しかしながらそうは言っても、年間十数人入所されるうちの1人、という捉え方が当時は強く、どういう経緯で入所に至ったかまではあまり気にしていなかったように思います。

在宅生活中にどのようなサービスを利用していたのか、自宅からの入所か病院からの入所かなどはチェックしていましたが、入所に至るまでのご本人やご家族の思いや気持ち、状況の変化、居宅サービス事業所やケアマネジャーなど、周囲で支援している人たちの思いなどについては、あまり知ろうとしていませんでした。

しかし、自分が居宅サービス(デイ、居宅、訪看)を始めてからは、施設入所に至るまでにはいろんな人の、いろんな葛藤があることを肌で感じています。

本人に何の説明もなく、突然入所となるケースも…

脳梗塞などで救急搬送され、入院先から施設入所となる人。
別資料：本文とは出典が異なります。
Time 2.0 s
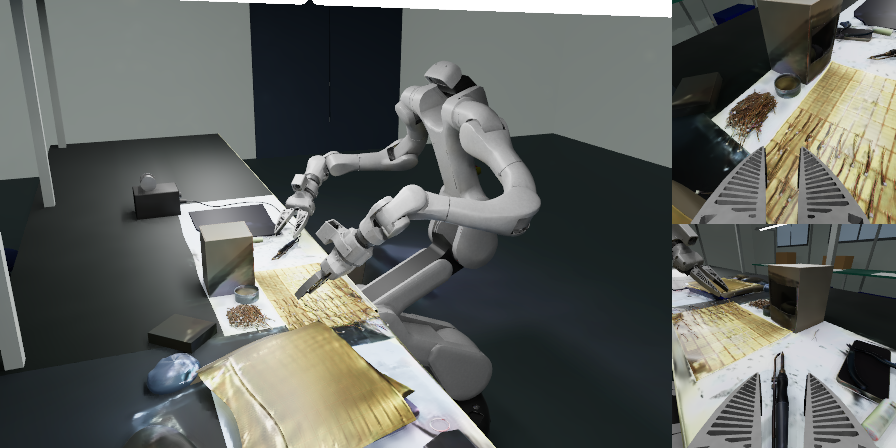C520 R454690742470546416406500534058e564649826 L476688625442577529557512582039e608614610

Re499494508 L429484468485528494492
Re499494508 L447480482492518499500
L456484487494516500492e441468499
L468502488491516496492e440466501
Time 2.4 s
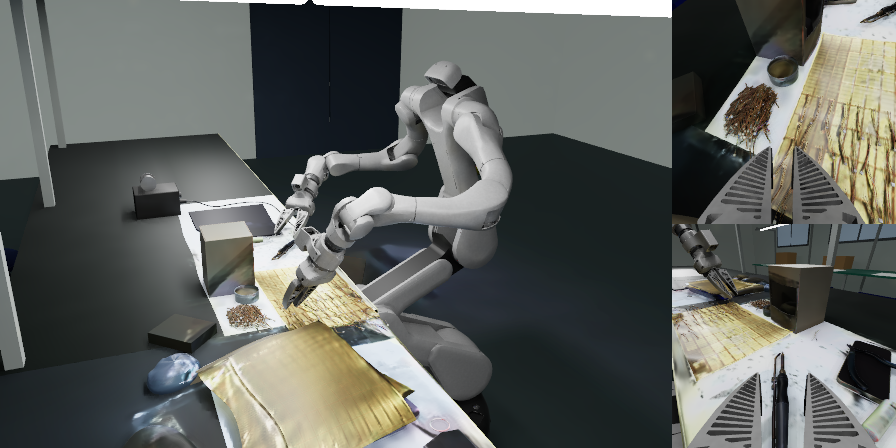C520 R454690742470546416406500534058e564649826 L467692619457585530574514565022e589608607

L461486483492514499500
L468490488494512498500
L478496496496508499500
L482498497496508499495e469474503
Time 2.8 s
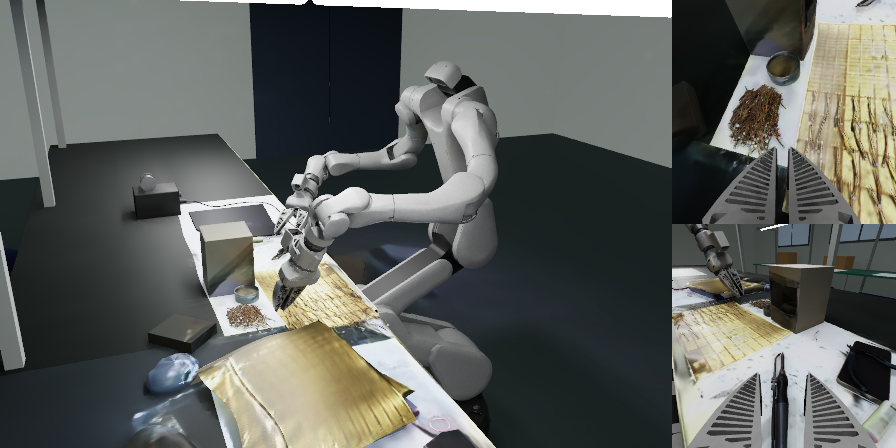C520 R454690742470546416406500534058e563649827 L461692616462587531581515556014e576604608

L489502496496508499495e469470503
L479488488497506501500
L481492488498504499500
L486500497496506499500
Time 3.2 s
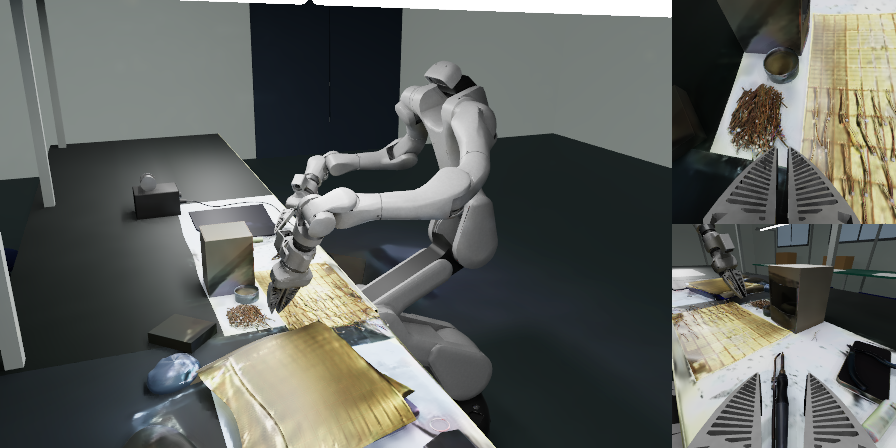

在宅介護を行っている家族の疲弊によって、長い時間をかけて悩み、考え抜いて施設入所に踏み切る人。家族の急病や急死などで独居となり、施設入所に踏み切る人。独居でもなんとか生活していたが、心身状態の低下により施設入所する人。そして数は少ないですが本人の意思で施設入所する人。

さまざまな理由で施設入所する人がいますが、入所が決まると(特に特養の場合は)、たいていの場合は死ぬまでそこで生活することになります。そして自由に自宅に帰ることはできません。

施設入所の意思決定者はほぼ家族です。

ただ家族も家族間だけで決めるのではなく、担当のケアマネジャーやサービス事業所の提案・助言なども考慮すると思います。とはいえ、施設入所になることをご本人に伝える場合、どの程度説明するかはそれぞれで、まれにですが、ご本人に何の説明もなく、ある日突然施設入所になったというケースもあります。

在宅で関わった人たちの思いと迎える施設スタッフの思いを擦りあわせる「場」が求められている

「これで良かったんだろうか?」と、家族や利用者に関わった人たちの気持ちがいつまでもモヤモヤしていることが多く、施設入所こそ最良の選択だったと言えるケースは少ないように感じます。

もう少し在宅生活ができたかもしれない。もうちょっとなんとかできなかっただろうか?

ご本人が施設入所を望んでいなかったり、自宅での生活を希望していたケースほど、ケアマネジャーやサービス事業所にとっては、無力感に捉われてしまうのではないでしょうか。

在宅で関わった人たちの思い、そして迎える施設スタッフの思いを、それぞれに擦り合わせる「場」というのがあってもいいのかもしれません。

施設・居宅サービス事業所、ケアマネジャー、本人、家族など交えて、入所前カンファレンスなどやっているところもなかにはあるかもしれませんが、それがもっと開かれることで、本人や家族にとってはもちろん、そこに関わった人たちにとってもスムーズな施設生活への移行が可能となり、サービス事業所同士の連携という部分においても、よりいっそう強化されていくのではないかと思います。